Pension to disabled people:

"The same is true of disability pensions, as entitlement is realized only to the totally and permanently disabled. In other words, you have to be unsconscious to get it, unconscious to keep it, and unless you walk about totting a coffin under your arm, you cannot draw that pension.

"If that pension plan is supposed to help the disabled, should not the Government recognize that the pension should be paid to anyone unable through illness to earn a living at his ordinary trade or occupation?

Old age pensions:

"I cannot understand the thinking of the Liberal party leaders as regards the means test (from 65 to 70). Under our laws, one has to be poor to be entitled to the pension, one must be very careful to stay poor to keep it, up to the age of 70. Not only one must be poor to obtain the pension, one must also stay poor to keep it...

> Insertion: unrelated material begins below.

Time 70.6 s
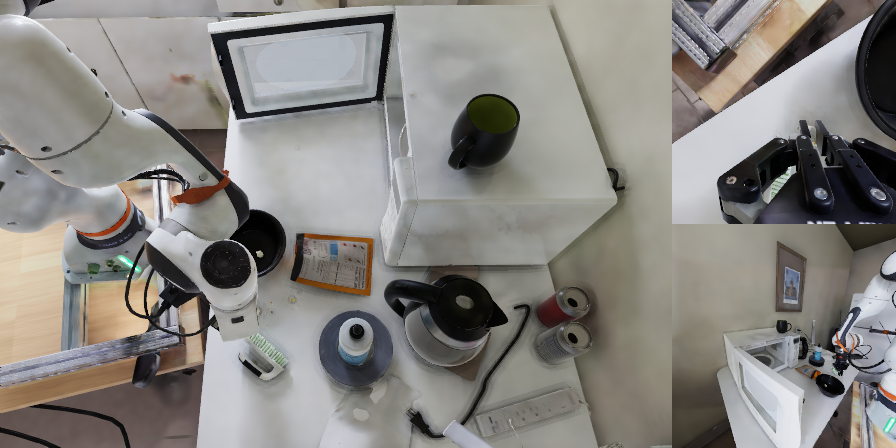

"I am convinced that my electors want the old age pension to be granted to anyone, without the means test, at the age of 65, and the amount to be raised to $60 a month.

Wants Results:

"In closing, I want to say that I come up here to try to do a job. What we are after are results. You fellows can have all the credit as long as you give us results. Just come across with something for us. Build the Cross Point bridge, build the station at Edmundston; do these things, and we will tell you that you are a good bunch of fellows."